The app provides two ways to input questions:
- Text Input — Type your real-estate question directly using the phone keyboard
- Voice Input — Tap the microphone button to record speech, which is converted to text using Google Speech Recognition. This service works offline if you have downloaded the English language package beforehand.
Once the input text is ready, the question is sent to the FP16-quantized FLAN-T5 model running on-device. The model processes the input and generates a detailed answer specific to the real-estate domain. The answer is then displayed on the screen in real-time.
- The app currently runs FLAN-T5 ONNX inference, but the retained benchmark results include separate Android/Termux-style PyTorch measurements for optimized artifacts.

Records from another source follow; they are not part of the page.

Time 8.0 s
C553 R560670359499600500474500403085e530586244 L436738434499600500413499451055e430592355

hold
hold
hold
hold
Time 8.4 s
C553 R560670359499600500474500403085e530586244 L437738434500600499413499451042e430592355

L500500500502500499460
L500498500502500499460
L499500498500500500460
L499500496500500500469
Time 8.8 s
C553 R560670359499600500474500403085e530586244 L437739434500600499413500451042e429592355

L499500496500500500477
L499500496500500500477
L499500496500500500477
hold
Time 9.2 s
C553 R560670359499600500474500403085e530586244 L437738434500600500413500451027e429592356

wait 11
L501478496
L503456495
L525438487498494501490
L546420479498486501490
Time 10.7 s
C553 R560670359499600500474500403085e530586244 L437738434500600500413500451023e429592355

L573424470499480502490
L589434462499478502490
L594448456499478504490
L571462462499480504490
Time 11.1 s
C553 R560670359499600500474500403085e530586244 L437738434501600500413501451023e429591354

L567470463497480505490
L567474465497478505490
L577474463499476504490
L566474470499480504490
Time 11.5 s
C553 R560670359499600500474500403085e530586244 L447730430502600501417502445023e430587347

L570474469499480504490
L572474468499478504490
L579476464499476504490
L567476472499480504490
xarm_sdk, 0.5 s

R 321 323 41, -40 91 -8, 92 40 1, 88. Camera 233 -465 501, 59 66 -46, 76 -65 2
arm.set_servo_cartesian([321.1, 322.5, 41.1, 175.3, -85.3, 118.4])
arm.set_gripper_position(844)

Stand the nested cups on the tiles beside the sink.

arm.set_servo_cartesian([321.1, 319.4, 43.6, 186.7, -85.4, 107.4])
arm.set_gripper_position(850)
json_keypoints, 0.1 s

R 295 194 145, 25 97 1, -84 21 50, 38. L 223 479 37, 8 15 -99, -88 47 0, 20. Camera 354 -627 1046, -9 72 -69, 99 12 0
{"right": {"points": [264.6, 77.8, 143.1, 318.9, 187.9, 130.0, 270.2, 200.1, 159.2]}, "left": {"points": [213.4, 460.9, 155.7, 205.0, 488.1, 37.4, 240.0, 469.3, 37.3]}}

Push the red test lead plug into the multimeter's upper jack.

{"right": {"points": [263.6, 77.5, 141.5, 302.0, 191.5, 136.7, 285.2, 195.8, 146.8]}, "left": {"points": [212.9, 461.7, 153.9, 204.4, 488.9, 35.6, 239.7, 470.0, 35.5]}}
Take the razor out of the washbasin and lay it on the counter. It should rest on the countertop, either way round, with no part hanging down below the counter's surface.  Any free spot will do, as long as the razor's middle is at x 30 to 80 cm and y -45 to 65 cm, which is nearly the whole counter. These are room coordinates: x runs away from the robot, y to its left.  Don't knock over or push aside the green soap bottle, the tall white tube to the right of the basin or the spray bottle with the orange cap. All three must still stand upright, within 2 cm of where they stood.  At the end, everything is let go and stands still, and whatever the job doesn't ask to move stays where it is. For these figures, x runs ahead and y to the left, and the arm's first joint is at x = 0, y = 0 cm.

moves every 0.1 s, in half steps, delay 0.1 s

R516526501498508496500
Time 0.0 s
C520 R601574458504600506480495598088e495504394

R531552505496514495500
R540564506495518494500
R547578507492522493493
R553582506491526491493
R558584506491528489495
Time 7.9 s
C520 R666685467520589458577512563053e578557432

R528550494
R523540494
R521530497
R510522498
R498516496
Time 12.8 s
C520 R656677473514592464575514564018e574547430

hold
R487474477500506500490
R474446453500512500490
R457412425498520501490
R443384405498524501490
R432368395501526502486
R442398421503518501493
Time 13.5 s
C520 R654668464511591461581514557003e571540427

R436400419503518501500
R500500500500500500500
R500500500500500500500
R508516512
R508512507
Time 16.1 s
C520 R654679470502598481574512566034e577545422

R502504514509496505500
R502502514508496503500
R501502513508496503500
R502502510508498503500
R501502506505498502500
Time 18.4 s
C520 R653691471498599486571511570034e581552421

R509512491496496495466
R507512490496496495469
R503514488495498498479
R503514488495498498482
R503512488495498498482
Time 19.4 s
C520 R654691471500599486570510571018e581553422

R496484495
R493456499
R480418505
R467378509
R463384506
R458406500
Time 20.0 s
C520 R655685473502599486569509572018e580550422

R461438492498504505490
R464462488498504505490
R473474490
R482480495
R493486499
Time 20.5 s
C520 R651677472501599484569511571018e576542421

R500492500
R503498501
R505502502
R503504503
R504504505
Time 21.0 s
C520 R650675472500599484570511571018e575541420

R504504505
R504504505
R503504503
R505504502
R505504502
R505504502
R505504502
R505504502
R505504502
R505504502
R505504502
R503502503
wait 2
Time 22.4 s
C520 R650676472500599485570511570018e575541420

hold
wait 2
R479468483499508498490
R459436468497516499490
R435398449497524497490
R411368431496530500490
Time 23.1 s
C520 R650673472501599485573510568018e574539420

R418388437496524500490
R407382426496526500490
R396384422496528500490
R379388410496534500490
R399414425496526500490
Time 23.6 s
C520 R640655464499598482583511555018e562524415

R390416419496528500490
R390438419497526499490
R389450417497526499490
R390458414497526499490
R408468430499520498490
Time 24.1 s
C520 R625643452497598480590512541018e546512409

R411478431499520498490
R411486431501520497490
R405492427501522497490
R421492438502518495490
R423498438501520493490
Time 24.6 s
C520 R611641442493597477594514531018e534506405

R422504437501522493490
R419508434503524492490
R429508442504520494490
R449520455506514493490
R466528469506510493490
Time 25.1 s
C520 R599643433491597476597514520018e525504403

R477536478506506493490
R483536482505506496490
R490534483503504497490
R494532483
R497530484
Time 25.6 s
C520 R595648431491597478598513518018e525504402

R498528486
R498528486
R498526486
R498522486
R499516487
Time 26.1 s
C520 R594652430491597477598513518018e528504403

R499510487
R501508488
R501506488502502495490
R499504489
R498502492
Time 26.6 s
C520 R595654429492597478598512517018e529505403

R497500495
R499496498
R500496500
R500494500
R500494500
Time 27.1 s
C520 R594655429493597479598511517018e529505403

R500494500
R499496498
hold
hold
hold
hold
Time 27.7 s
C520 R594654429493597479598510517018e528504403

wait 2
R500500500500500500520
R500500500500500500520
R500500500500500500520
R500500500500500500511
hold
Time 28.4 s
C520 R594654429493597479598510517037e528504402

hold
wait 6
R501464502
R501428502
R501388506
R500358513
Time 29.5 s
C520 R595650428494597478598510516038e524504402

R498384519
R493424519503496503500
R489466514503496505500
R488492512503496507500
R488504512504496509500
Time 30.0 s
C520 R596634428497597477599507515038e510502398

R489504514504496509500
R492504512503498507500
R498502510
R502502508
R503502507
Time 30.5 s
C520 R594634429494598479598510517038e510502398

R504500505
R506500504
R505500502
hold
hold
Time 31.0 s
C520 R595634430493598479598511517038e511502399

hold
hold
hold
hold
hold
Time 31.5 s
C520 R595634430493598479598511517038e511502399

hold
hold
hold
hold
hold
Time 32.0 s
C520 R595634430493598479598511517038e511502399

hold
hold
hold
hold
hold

- Whisper assets are retained, but the current Android app uses Android speech recognition for microphone input rather than the bundled Whisper models.
- The measured INT8 models preserve better Token F1 but are too slow in the retained benchmark.
- The faster FP16/BF16-style variants need quality debugging before they are useful.
- The benchmark quality scores are low overall, so future work should improve prompt parity, decoding settings, and evaluation data quality.
- Align Android decoding settings with the Python benchmark settings.
- Benchmark the exact ONNX Android app path, not only Android/Termux model artifacts.
- Investigate why FP16/BF16 variants produce near-zero retained Token F1.
- Add an end-to-end scripted smoke test for export -> Android asset validation.
- Evaluate ONNX Runtime execution providers and decoder-with-past usage for latency.
- Decide whether Whisper should be integrated directly or removed from the active scope.